MapReduce Interview Question Part3

Q21 What does job conf class do?
Answer: MapReduce needs to logically separate different jobs running on the same cluster. ‘Job conf class’ helps to do job level settings such as declaring a job in real environment. It is recommended that Job name should be descriptive and represent the type of job that is being executed.
Q22Is it important for Hadoop MapReduce jobs to be written in Java?
Answer: It is not necessary to write Hadoop MapReduce jobs in java but users can write MapReduce jobs in any desired programming language like Ruby, Perl, Python, R, Awk, etc. through the Hadoop Streaming API.
Q23 What is a Combiner?
Answer: A ‘Combiner’ is a mini reducer that performs the local reduce task. It receives the input from the mapper on a particular node and sends the output to the reducer. Combiners help in enhancing the efficiency of MapReduce by reducing the quantum of data that is required to be sent to the reducers.
Q24 What do sorting and shuffling do?
Answer: Sorting and shuffling are responsible for creating a unique key and a list of values.Making similar keys at one location is known as Sorting. And the process by which the intermediate output of the mapper is sorted and sent across to the reducers is known as Shuffling.
Q25 What are the four basic parameters of a reducer?
Answer: The four basic parameters of a reducer are Text, IntWritable, Text, and IntWritable.The first two represent intermediate output parameters and the second two represent final output parameters.
Q26 What are the key differences between Pig vs MapReduce?
Answer: PIG is a data flow language, the key focus of Pig is manage the flow of data from input source to output store. As part of managing this data flow it moves data feeding it to process1, taking output and feeding it to process2. The core features are preventing execution of subsequent stages if previous stage fails, manages temporary storage of data and most importantly compresses and rearranges processing steps for faster processing. While this can be done for any kind of processing tasks Pig is written specifically for managing data flow of Map reduce type of jobs. Most if not all jobs in a Pig are map reduce jobs or data movement jobs. Pig allows for custom functions to be added which can be used for processing in Pig, some default ones are like ordering, grouping, distinct, count etc.
Mapreduce on the other hand is a data processing paradigm, it is a framework for application developers to write code in so that it is easily scaled to PB of tasks, this creates a separation between the developer that writes the application vs the developer that scales the application. Not all applications can be migrated to Map reduce but good few can be including complex ones like k-means to simple ones like counting unique in a dataset.
Q27 Why we cannot do aggregation or addition in a mapper? Why we require reducer for that?
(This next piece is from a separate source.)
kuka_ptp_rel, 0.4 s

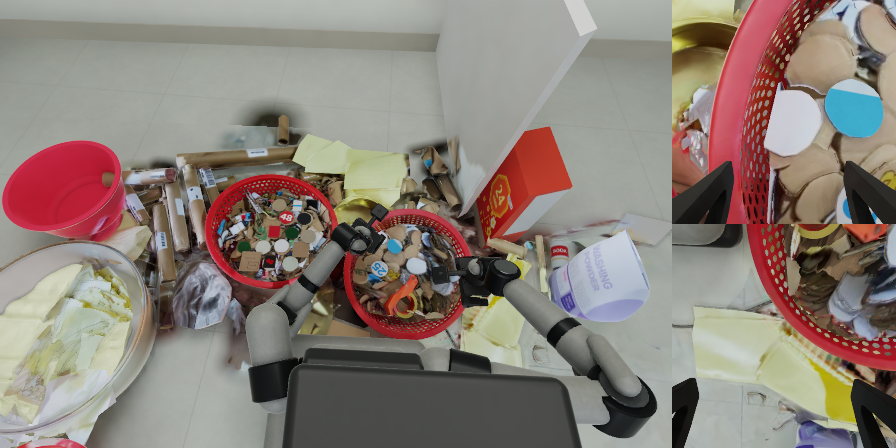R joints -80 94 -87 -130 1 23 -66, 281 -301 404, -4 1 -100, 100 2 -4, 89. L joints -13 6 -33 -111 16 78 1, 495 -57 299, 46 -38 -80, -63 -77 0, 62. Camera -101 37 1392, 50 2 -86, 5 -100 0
Answer: We cannot do aggregation or addition in a mapper because sorting is not done in a mapper. Sorting happens only on the reducer side. Mapper method initialization depends upon each input split. While doing aggregation, we will lose the value of the previous instance. For each row, a new mapper will get initialized. For each row, input split again gets divided into mapper, thus we do not have a track of the previous row value.
Q28 What does a split do?
Answer: Before transferring the data from hard disk location to map method, there is a phase or method called the ‘Split Method’. Split method pulls a block of data from HDFS to the framework. The Split class does not write anything, but reads data from the block and pass it to the mapper.Be default, Split is taken care by the framework. Split method is equal to the block size and is used to divide block into bunch of splits.
Q29 What does the text input format do?
Answer: In text input format, each line will create a line off-set, that is a hexa-decimal number. Key is considered as a line off-set and value is considered as a whole line text. This is how the data gets processed by a mapper. The mapper will receive the ‘key’ as a ‘LongWritable’ parameter and value as a ‘Text’ parameter.
Q30 What does a MapReduce partitioner do?
Answer: A MapReduce partitioner makes sure that all the value of a single key goes to the same reducer thus allows evenly distribution of the map output over the reducers. It redirects the mapper output to the reducer by determining which reducer is responsible for a particular key.